What Keeps You Up At Night?

Cory Treffiletti, who apparently already lives the abundant life promised by nearly every religious tradition, revealed in a Spin post last week that "What keeps [him] up at night is trying to process all the ways in which the consumer interacts with the world and trying to stay one step ahead of them and show our clients where to go next."

What dedication! What focus! Carat is lucky to have such a winner on its team.

I, on the other hand, worry about a whole different set of issues, nearly none of them having anything whatsoever to do with how consumers interact with the world.
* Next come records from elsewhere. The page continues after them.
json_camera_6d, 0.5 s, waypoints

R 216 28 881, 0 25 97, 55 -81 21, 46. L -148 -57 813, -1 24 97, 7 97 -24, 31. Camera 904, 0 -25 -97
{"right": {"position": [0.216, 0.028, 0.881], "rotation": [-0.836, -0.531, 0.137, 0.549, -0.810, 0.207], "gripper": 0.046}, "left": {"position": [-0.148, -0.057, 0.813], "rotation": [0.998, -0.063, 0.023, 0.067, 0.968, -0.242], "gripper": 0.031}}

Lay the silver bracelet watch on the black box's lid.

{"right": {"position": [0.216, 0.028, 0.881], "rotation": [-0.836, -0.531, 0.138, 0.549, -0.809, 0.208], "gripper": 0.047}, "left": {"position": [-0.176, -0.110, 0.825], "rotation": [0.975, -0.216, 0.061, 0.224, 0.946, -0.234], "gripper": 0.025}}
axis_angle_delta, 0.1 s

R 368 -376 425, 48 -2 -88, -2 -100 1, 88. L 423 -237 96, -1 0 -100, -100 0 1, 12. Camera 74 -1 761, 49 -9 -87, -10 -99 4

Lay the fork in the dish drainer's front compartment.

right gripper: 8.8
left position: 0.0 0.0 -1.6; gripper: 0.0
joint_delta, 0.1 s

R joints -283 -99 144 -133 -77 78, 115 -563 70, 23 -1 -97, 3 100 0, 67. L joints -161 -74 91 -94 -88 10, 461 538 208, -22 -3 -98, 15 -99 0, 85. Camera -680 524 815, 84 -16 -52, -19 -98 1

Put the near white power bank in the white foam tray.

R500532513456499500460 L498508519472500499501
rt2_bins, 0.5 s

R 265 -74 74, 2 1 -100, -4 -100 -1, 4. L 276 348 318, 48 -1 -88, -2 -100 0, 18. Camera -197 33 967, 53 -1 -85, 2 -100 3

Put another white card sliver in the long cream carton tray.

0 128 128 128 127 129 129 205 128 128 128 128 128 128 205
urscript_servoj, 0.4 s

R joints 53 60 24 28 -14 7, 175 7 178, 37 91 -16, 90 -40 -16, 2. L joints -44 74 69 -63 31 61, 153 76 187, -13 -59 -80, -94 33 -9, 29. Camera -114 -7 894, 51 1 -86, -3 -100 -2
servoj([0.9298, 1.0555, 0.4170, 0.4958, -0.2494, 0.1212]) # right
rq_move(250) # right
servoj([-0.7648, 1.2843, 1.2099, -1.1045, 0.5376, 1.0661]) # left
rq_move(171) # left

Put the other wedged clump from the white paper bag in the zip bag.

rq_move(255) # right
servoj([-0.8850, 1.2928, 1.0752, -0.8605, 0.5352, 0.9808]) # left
I worry about:

After two+ weeks, I STILL won't know for sure if it is Turin or Turino, and am convinced that the first time I say either out loud, a cocktail crowd around me will erupt in piteous, knowing laughter.

If that kid on "American Idol" who Simon suggested might want to dress in drag and sing torch songs for a living will catch so much heat at school that he starts thinking "Well, if the vice president can get away with it...."

What if ab rollers really work and I never got one just because they are featured on late-night infomercials?

What happens to the creative director of an agency when every major ad columnist in the nation says his/her Super Bowl commercial just sucked? And sales don't spike and the PR only twists the knife? Is there any shelter in the riposte: "Well, you approved it"?

Sooner or later Jack Bauer will use up his 24 lives and it will be up to Edgar and Chloe to save Southern California. Or even worse, they will have sex on screen.

That the IAB will finally come up with standards that everyone agrees on, but that everyone will ignore.

That when I try to get into MySpace, they kick me out because my playlist has Nat King Cole and Vera Lynn on it.

Two days after I finally shut down my land lines, I get a text ad on my cell phone.

I send my column to my mom and get a bounce-back saying that she's put me on her spam blacklist (but offering to take me off for a penny an e-mail).

That the true carcinogens are green vegetables, tofu and yogurt--and the only things that protect us from them are alcohol, tobacco and donuts.

That all this weird weather has nothing to go with global warming, but is a direct result of my buying a beach house two years ago. And that it won't stop until my house is washed into the Cape Fear River.

That marketers with something I would just kill for can't find me because they aren't sure if I watch TV, use TiVo, download podcasts, read blogs or any longer subscribe to my local newspaper, so they are frozen with indecision.

But then, I have Cory to worry about that for me.